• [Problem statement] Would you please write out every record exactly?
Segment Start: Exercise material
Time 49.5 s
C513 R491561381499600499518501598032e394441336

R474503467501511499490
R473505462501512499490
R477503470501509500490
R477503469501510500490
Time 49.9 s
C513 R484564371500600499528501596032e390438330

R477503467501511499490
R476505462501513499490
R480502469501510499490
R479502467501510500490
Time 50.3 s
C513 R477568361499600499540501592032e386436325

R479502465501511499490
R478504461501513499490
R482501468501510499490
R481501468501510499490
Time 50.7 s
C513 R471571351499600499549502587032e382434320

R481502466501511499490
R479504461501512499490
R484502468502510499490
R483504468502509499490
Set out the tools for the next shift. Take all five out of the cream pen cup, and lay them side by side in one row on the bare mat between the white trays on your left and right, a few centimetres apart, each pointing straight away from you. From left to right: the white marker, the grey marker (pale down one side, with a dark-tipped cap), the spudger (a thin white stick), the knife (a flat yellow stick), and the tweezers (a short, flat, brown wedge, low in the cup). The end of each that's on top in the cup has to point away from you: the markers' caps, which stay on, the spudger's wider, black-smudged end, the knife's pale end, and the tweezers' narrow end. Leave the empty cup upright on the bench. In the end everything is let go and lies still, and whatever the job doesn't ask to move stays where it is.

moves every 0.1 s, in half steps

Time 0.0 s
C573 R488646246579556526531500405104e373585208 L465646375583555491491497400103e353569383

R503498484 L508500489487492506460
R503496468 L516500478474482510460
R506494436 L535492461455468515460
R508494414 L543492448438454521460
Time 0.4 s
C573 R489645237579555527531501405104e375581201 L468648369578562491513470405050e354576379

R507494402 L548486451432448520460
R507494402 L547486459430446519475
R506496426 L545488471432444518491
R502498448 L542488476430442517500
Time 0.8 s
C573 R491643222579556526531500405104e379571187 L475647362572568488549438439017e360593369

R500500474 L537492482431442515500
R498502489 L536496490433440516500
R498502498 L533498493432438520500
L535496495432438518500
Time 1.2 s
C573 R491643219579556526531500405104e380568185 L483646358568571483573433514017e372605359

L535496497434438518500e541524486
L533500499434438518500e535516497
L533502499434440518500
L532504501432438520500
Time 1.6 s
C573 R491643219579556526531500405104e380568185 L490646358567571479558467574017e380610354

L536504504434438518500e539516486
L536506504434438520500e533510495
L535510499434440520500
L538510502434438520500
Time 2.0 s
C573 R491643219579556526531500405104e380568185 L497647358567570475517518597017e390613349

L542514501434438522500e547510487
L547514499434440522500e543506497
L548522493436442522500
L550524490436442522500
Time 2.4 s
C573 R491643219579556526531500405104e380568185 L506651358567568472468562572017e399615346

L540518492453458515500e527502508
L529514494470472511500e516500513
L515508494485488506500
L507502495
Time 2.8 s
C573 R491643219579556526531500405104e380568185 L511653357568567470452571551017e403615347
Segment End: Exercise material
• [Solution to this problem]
Time 49.5 s
C513 R491561381499600499518501598032e394441336

R474503467501511499490
R473505462501512499490
R477503470501509500490
R477503469501510500490
Time 49.9 s
C513 R484564371500600499528501596032e390438330

R477503467501511499490
R476505462501513499490
R480502469501510499490
R479502467501510500490
Time 50.3 s
C513 R477568361499600499540501592032e386436325

R479502465501511499490
R478504461501513499490
R482501468501510499490
R481501468501510499490
Time 50.7 s
C513 R471571351499600499549502587032e382434320

R481502466501511499490
R479504461501512499490
R484502468502510499490
R483504468502509499490
Set out the tools for the next shift. Take all five out of the cream pen cup, and lay them side by side in one row on the bare mat between the white trays on your left and right, a few centimetres apart, each pointing straight away from you. From left to right: the white marker, the grey marker (pale down one side, with a dark-tipped cap), the spudger (a thin white stick), the knife (a flat yellow stick), and the tweezers (a short, flat, brown wedge, low in the cup). The end of each that's on top in the cup has to point away from you: the markers' caps, which stay on, the spudger's wider, black-smudged end, the knife's pale end, and the tweezers' narrow end. Leave the empty cup upright on the bench. In the end everything is let go and lies still, and whatever the job doesn't ask to move stays where it is.

moves every 0.1 s, in half steps

Time 0.0 s
C573 R488646246579556526531500405104e373585208 L465646375583555491491497400103e353569383

R503498484 L508500489487492506460
R503496468 L516500478474482510460
R506494436 L535492461455468515460
R508494414 L543492448438454521460
Time 0.4 s
C573 R489645237579555527531501405104e375581201 L468648369578562491513470405050e354576379

R507494402 L548486451432448520460
R507494402 L547486459430446519475
R506496426 L545488471432444518491
R502498448 L542488476430442517500
Time 0.8 s
C573 R491643222579556526531500405104e379571187 L475647362572568488549438439017e360593369

R500500474 L537492482431442515500
R498502489 L536496490433440516500
R498502498 L533498493432438520500
L535496495432438518500
Time 1.2 s
C573 R491643219579556526531500405104e380568185 L483646358568571483573433514017e372605359

L535496497434438518500e541524486
L533500499434438518500e535516497
L533502499434440518500
L532504501432438520500
Time 1.6 s
C573 R491643219579556526531500405104e380568185 L490646358567571479558467574017e380610354

L536504504434438518500e539516486
L536506504434438520500e533510495
L535510499434440520500
L538510502434438520500
Time 2.0 s
C573 R491643219579556526531500405104e380568185 L497647358567570475517518597017e390613349

L542514501434438522500e547510487
L547514499434440522500e543506497
L548522493436442522500
L550524490436442522500
Time 2.4 s
C573 R491643219579556526531500405104e380568185 L506651358567568472468562572017e399615346

L540518492453458515500e527502508
L529514494470472511500e516500513
L515508494485488506500
L507502495
Time 2.8 s
C573 R491643219579556526531500405104e380568185 L511653357568567470452571551017e403615347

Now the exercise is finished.